Apple has faced criticism about their commitment to data privacy for many years. Their shaky record has been a concern for experts in the field given the many millions of users who use their products every day. While changes have been made, the question remains, does Apple truly value data privacy? We take a closer look to see just how seriously they treat those concerns today.
What problems have Apple had with data privacy?
Perhaps most notoriously in 2014 hackers breached iCloud security to steal and leak thousands of personal celebrity photos. A hacking script was able to find the right username and password combinations using multiple attempts, with Apple not placing any limitations on the number of queries allowed, so the hackers could keep on trying until they found the right one.
Over the years there have also been a number of privacy issues highlighted by users before Apple were even aware of them. For example, in February 2019 Google researchers informed Apple that hackers could embed malware on iPhones after visiting certain websites – an issue that had existed for two years.
More recently, in November 2020, concerns were raised about the privacy of their new macOS Big Sur. Many users struggled to download and install the operating system, with iMessage and Apple Pay also going down. Perhaps more seriously, users of macOS Catalina and earlier systems experienced performance issues.
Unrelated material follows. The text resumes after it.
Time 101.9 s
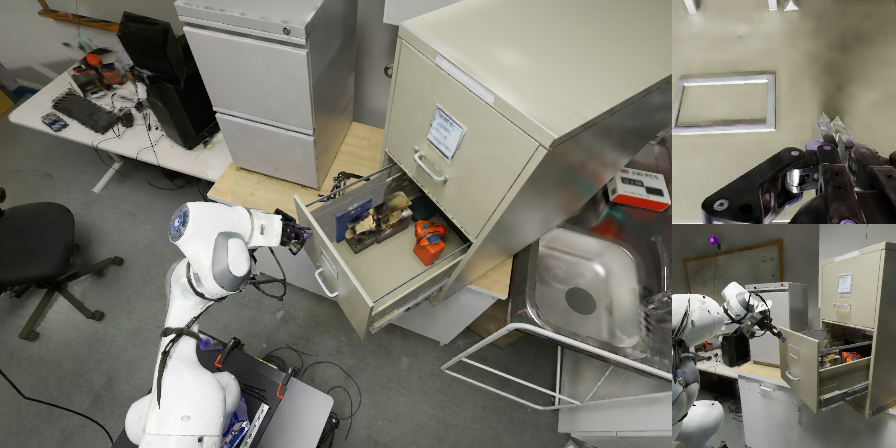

Renowned security researcher, Jeffrey Paul, dug deeper into the issues to find that data being sent back to Apple’s OCSP server was not encrypted and could possibly be intercepted by third parties. Apple did quickly respond to this and said that these concerns will be dealt with in the near future.
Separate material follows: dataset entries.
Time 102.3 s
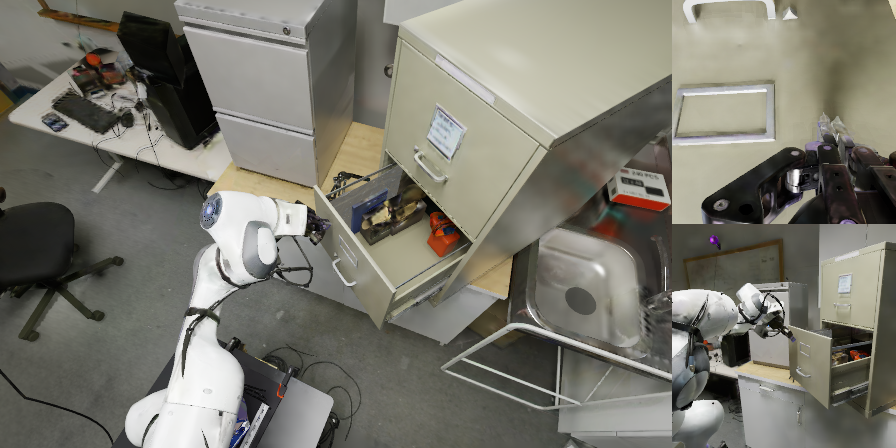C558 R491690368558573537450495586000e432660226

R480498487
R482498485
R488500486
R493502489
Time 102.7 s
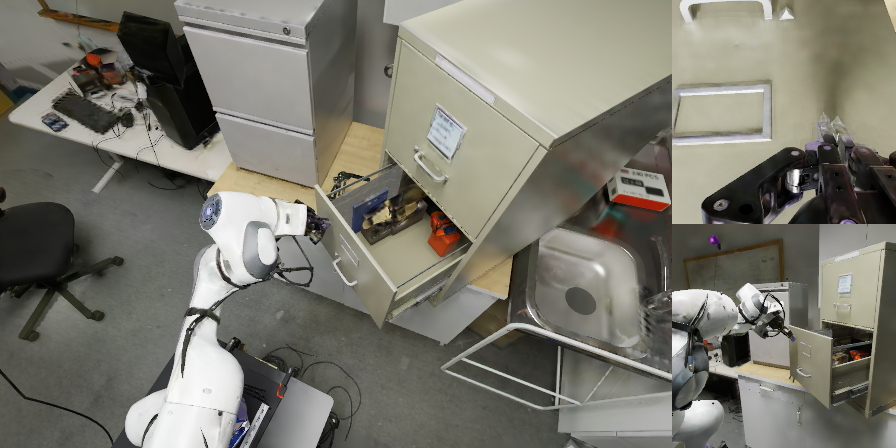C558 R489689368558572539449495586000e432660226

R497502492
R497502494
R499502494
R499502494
If you wish to ask the company to delete personal data held on their servers, visit Apple’s Data and Privacy center, sign in and follow the prompts to delete your account.
What data protections do Apple currently have in place?
Only the owner of the device (or if they share the data) has access to an Apple device. This can be done either using a six-digit passcode, Touch ID (fingerprint tech) or Face ID (facial recognition tech).
Data is not sold on
Apple says that any personal information stored on their servers – be it a photo, use of Siri or searching for directions – will not be sold to third parties.
Apple Pay protection
If a debit or credit card is used with Apple Pay, the company says transaction details cannot be tied back to the individual, so no historical record of purchases can be made. Information stored about Apple Pay Cash users is stated as only being stored to fight fraud, support troubleshooting and for regulatory reasons. Any credit card information stored on the device is ‘sealed’ away from other areas.
Apple uses something called ‘Differential Privacy’ which involves the scrambling of data so it is mixed in with that of millions of other users. The goal is to create ‘general patterns’ rather than specific details that can be linked to an individual. Apple says this is used to identify the popularity of certain features like emojis and QuickType suggestions (predictive text) and Safari energy consumption rates.
Apple says that any data sent or stored is encrypted, such as iMessages and FaceTime calls. They also say this applies to security data such as Face ID and Touch ID, which are also encrypted and stored in a Secure Enclave on the device (meaning it is isolated away from the main processor). This is meant to ensure apps and iOS cannot access it and the information is not retained on Apple servers or on iCloud.
What are the concerns about Apple’s data privacy?
Unfortunately, there may still be some cause for concern. In November 2020 an Austrian consumer rights activist called Max Schrems brought a case against Apple claiming that privacy regulations are violated by the use of an iPhone generated ID that allows advertisers to track users.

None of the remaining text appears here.